L’étude de Bulman (2004) ajoute qu’en plus d’avoir des ressources financières, culturelles et sociales, il est important d’avoir accès à l’information pour faire le choix d’un établissement scolaire. Dans sa recherche auprès de 88 parents ayant un enfant en 9e année dans une école

publique, privée, catholique ou chrétienne des États-Unis, il souligne que le fait de posséder ces ressources n’implique pas nécessairement qu’elles seront utilisées sur le quasi-marché scolaire (Bulman, 2004). L’auteur précise qu’on devrait plutôt voir la culture comme étant l’élément à partir duquel les familles saisissent la signification de l’éducation. Le capital économique et culturel

facilite certes le choix scolaire des familles parce qu’ils peuvent l’investir dans le champ de l’éducation, mais c’est à partir des conceptions et des perceptions que ce font les parents que la décision d’investir ces ressources sera basée (Bulman, 2004). Ultimement, la recherche de Bulman montre trois choses. Même si les parents ont des visions différentes du rôle qu’ils doivent jouer dans l’éducation de leur enfant, tous s’entendent pour dire que l’éducation est importante.
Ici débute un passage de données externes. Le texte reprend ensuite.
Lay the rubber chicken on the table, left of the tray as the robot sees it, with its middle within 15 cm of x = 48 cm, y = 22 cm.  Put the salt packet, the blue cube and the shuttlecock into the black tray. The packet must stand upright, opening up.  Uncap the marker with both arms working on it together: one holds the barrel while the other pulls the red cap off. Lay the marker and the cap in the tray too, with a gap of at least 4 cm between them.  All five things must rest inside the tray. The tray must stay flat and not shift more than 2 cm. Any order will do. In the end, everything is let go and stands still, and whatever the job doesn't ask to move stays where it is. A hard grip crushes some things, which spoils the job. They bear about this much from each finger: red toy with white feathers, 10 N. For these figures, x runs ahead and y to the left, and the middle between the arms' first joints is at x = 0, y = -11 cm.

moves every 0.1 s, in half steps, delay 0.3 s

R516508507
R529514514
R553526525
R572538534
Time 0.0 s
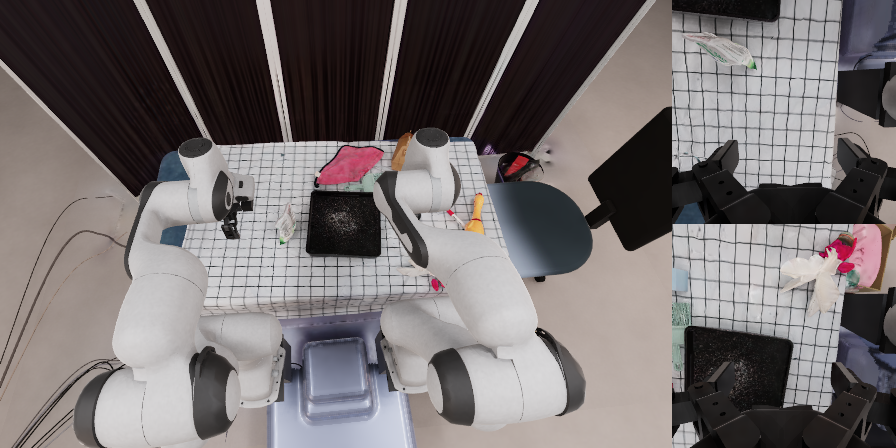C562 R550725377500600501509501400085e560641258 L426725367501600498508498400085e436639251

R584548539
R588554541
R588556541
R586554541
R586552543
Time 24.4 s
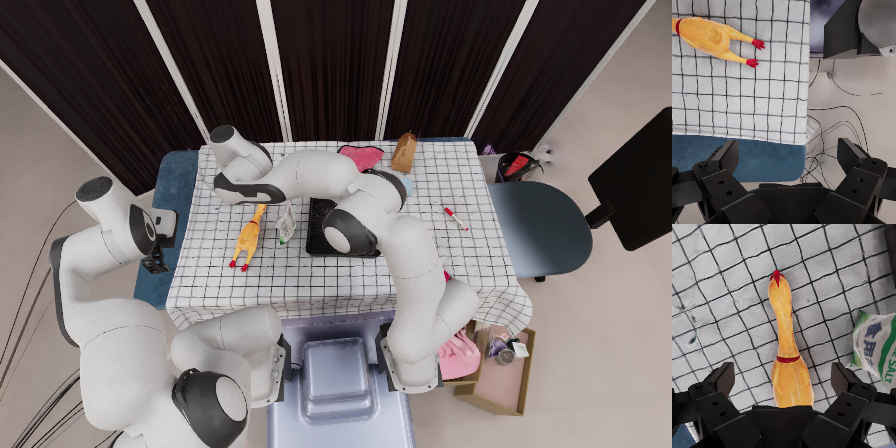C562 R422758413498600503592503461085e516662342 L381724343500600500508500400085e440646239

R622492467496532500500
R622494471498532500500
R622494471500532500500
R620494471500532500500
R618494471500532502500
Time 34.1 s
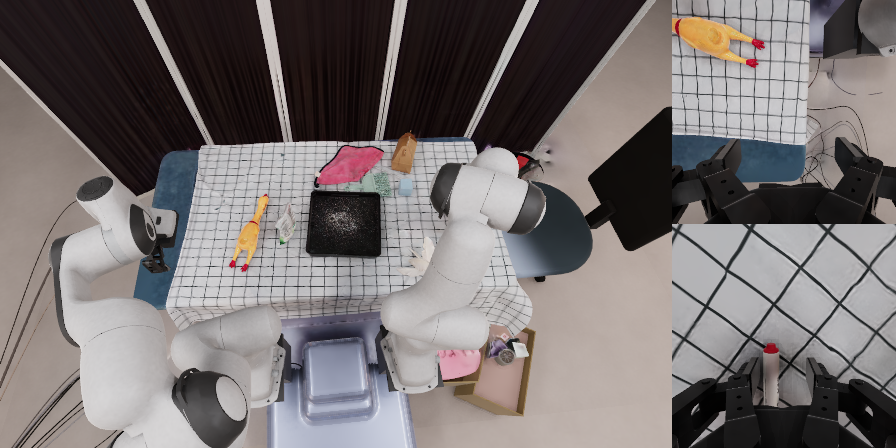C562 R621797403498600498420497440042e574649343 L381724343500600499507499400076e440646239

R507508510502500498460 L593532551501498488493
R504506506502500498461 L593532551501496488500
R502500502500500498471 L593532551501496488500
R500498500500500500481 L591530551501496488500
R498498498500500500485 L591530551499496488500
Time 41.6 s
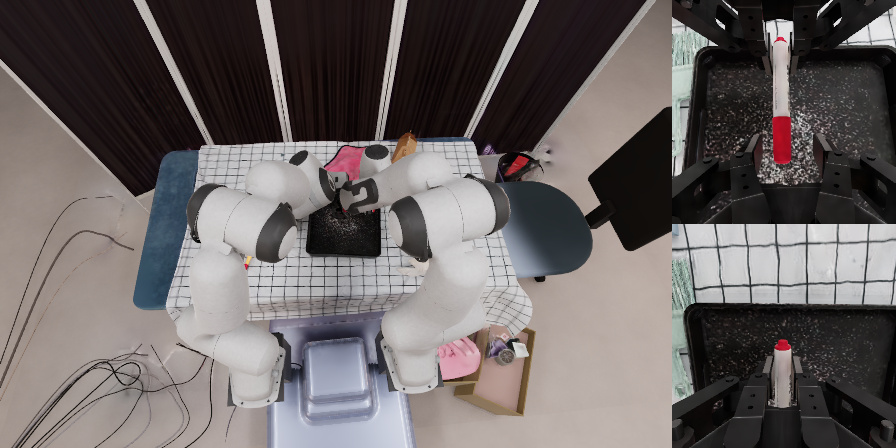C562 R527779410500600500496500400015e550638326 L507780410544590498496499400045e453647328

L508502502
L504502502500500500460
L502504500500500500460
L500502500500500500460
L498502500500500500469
Après, les familles avec plus de capital financier et les attentes scolaires les plus élevées pour leur enfant sont celles qui sont les plus actives pour choisir une école. Enfin, l’auteur mentionne que les parents n’ont souvent qu’une connaissance superficielle de ce qu’est une bonne école et que les informations qu’ils possèdent sur les écoles sont souvent de l’ordre des rumeurs.
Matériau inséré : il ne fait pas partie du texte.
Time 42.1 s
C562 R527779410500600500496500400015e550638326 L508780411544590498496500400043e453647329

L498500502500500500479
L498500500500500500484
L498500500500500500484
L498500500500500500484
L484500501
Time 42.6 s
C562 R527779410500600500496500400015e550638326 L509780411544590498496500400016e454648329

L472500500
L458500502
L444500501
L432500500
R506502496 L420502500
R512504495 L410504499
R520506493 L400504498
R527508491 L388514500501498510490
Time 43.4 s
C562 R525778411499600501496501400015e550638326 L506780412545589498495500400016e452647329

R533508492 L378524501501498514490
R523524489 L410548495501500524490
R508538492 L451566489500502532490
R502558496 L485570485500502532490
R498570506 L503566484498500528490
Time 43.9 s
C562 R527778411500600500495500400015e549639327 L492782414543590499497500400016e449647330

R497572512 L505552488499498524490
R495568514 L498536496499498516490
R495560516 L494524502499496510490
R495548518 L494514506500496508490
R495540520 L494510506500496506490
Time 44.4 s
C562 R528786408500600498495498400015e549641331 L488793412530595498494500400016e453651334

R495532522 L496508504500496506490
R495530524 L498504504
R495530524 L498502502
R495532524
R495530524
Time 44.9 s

La dernière étude abordée dans cette section est celle de Barthon et Monfroy (2010), qui aborde le choix scolaire en mettant l’accent sur la dimension spatiale de ce choix. Tout dépendant l’espace social et urbain qu’elles occupent, les familles n’ont pas accès à la même offre d’école. Soulevant un débat théorique12 concernant le statut du capital spatial, les auteures s’appuient sur les travaux de

Lévy (1994) qui postule :

Control over their relationship with the urban space, including their capacity to strategically choose their residential neighbourhood and/or their mobility capacity, which allows them to benefit from a better school provision, may consequently be considered as a resource in its own right, turning the spatial dimension into a specific, autonomous capital compared with other types of capital, that is, a sort of spatial capital (Lévy, 1994 ; dans Barthon et Monfroy, 2010, p. 178).

Les résultats de recherche montrent que le capital spatial n’est pas indépendant des autres formes de capital. Toutefois, la dimension spatiale profite de deux façons aux familles qui sont déjà bien situées géographiquement dans la ville puisqu’ils habitent majoritairement dans les quartiers où les « meilleures » écoles sont situées et où l’offre d’écoles est abondante (Barthon et Monfroy, 2010). De la même façon, la dimension spatiale peut être une limite pour les familles vivant plus en périphérie de la ville. Ce sera intéressant de voir si cela se traduit aussi dans notre échantillon de la région de la Capitale-Nationale.